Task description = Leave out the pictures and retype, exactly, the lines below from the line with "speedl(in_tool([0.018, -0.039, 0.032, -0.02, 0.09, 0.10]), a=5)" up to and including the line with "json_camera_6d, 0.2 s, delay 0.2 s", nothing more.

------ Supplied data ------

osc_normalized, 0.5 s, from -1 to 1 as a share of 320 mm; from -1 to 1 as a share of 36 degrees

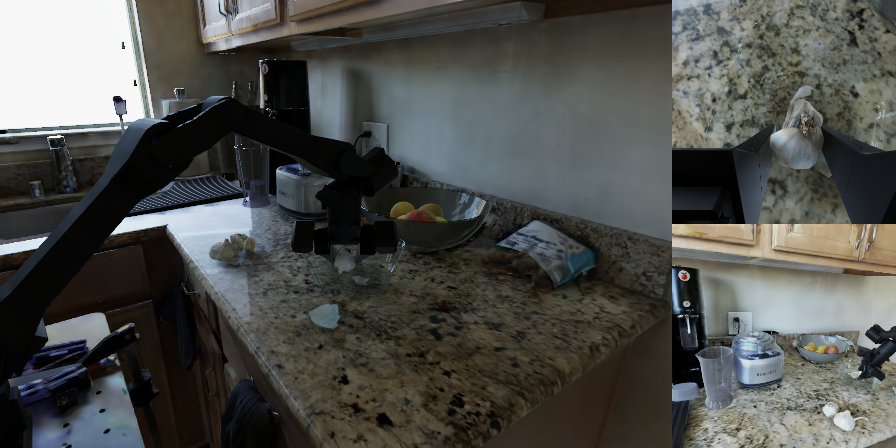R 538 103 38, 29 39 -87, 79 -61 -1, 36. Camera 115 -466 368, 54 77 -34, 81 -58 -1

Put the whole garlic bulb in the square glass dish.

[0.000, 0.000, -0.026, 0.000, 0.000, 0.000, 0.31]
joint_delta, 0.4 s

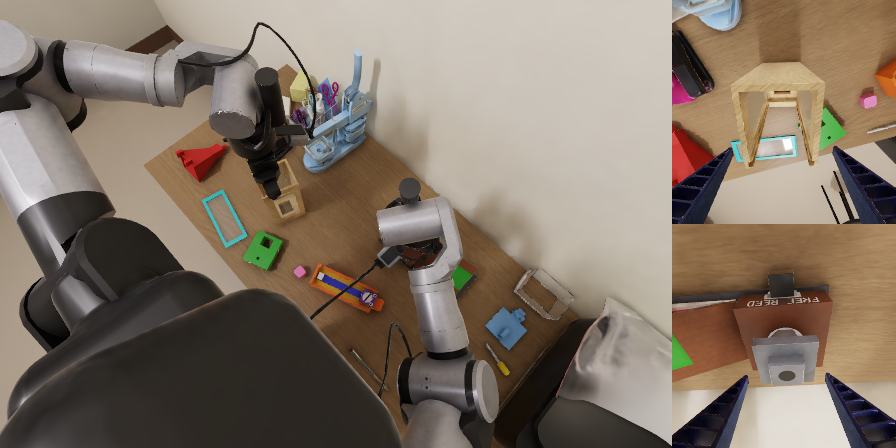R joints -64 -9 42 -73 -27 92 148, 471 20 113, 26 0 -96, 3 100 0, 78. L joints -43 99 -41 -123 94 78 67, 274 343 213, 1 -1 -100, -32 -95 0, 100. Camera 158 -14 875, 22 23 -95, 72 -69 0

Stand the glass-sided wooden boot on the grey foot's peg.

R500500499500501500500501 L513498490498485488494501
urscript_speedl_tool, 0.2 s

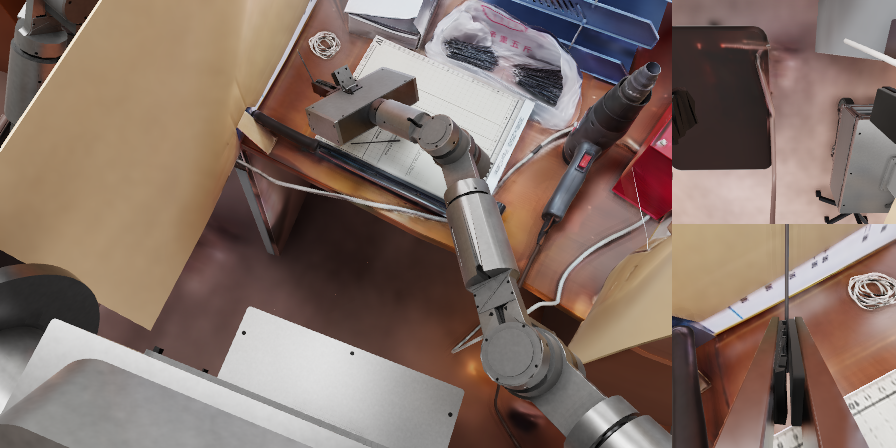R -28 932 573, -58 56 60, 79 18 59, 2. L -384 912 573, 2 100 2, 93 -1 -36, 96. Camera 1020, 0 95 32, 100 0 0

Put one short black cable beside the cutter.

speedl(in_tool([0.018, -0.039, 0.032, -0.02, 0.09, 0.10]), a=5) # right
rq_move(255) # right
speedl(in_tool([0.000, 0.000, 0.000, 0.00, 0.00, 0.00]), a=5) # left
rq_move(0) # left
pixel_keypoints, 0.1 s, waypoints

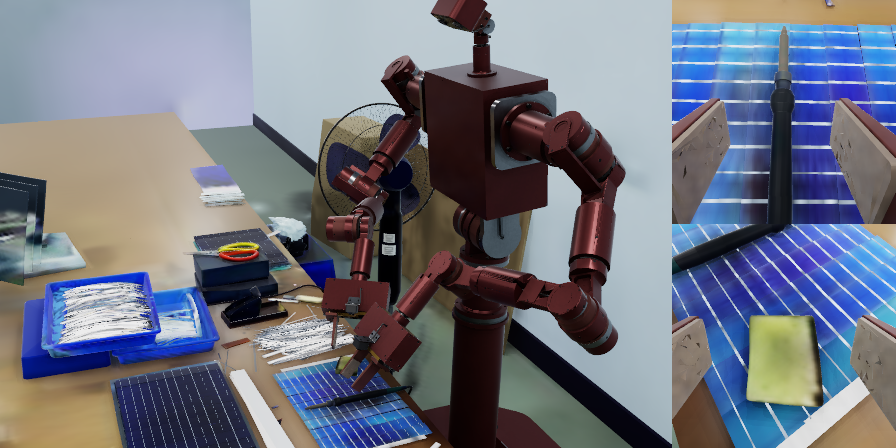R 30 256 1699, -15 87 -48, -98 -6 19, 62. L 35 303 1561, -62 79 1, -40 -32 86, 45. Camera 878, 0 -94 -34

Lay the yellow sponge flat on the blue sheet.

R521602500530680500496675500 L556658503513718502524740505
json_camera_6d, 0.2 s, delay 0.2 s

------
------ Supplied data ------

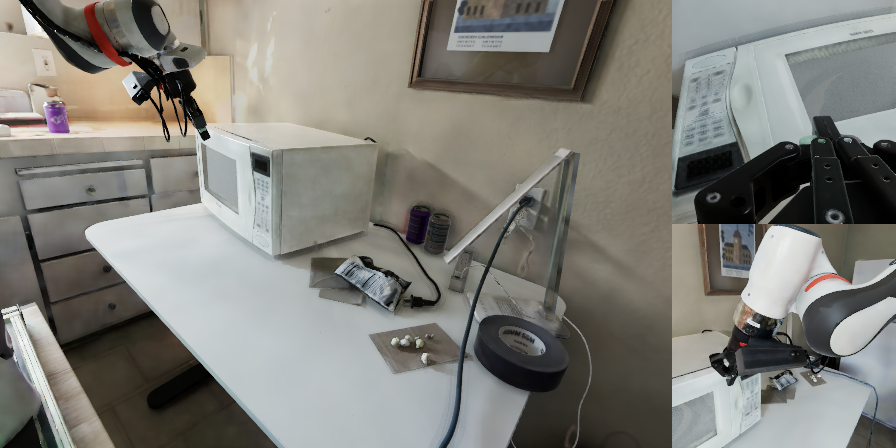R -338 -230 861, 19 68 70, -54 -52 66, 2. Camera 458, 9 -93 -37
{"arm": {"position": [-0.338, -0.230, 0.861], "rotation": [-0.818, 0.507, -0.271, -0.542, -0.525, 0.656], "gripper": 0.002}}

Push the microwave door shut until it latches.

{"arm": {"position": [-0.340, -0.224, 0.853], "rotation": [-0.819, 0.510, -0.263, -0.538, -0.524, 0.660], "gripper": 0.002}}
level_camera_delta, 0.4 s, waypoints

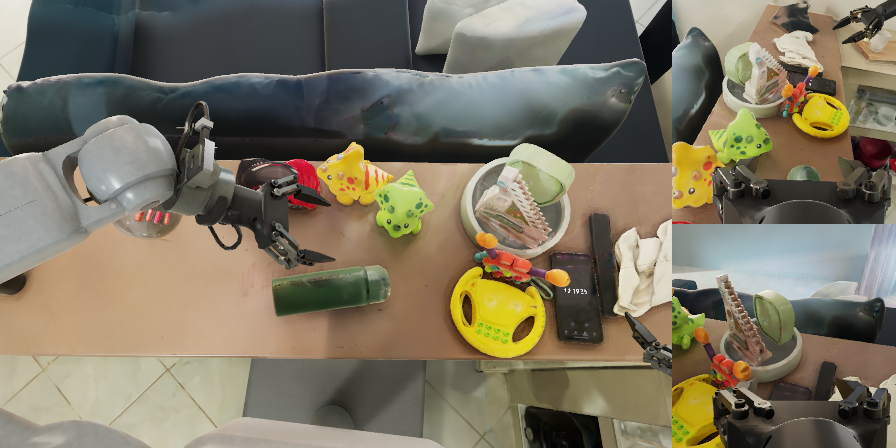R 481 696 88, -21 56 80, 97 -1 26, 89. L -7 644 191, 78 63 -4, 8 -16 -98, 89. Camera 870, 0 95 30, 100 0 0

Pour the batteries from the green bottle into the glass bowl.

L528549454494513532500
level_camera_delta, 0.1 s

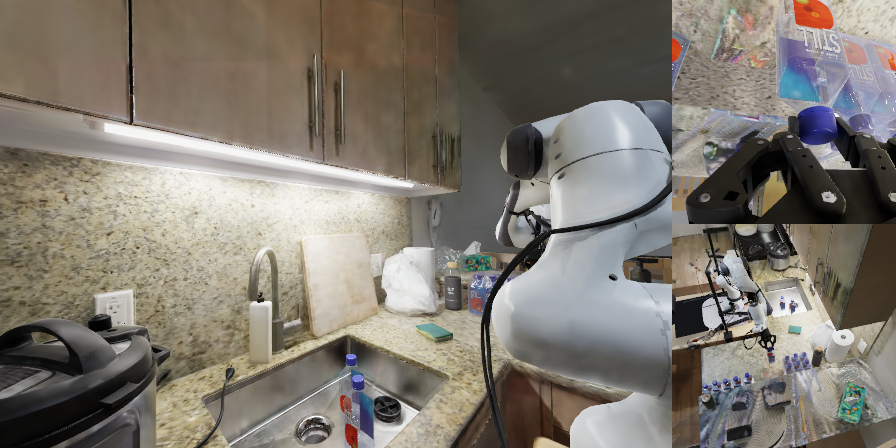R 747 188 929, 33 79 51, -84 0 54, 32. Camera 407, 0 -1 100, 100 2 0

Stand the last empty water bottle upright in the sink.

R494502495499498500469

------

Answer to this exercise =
speedl(in_tool([0.018, -0.039, 0.032, -0.02, 0.09, 0.10]), a=5) # right
rq_move(255) # right
speedl(in_tool([0.000, 0.000, 0.000, 0.00, 0.00, 0.00]), a=5) # left
rq_move(0) # left
pixel_keypoints, 0.1 s, waypoints

R 30 256 1699, -15 87 -48, -98 -6 19, 62. L 35 303 1561, -62 79 1, -40 -32 86, 45. Camera 878, 0 -94 -34

Lay the yellow sponge flat on the blue sheet.

R521602500530680500496675500 L556658503513718502524740505
json_camera_6d, 0.2 s, delay 0.2 s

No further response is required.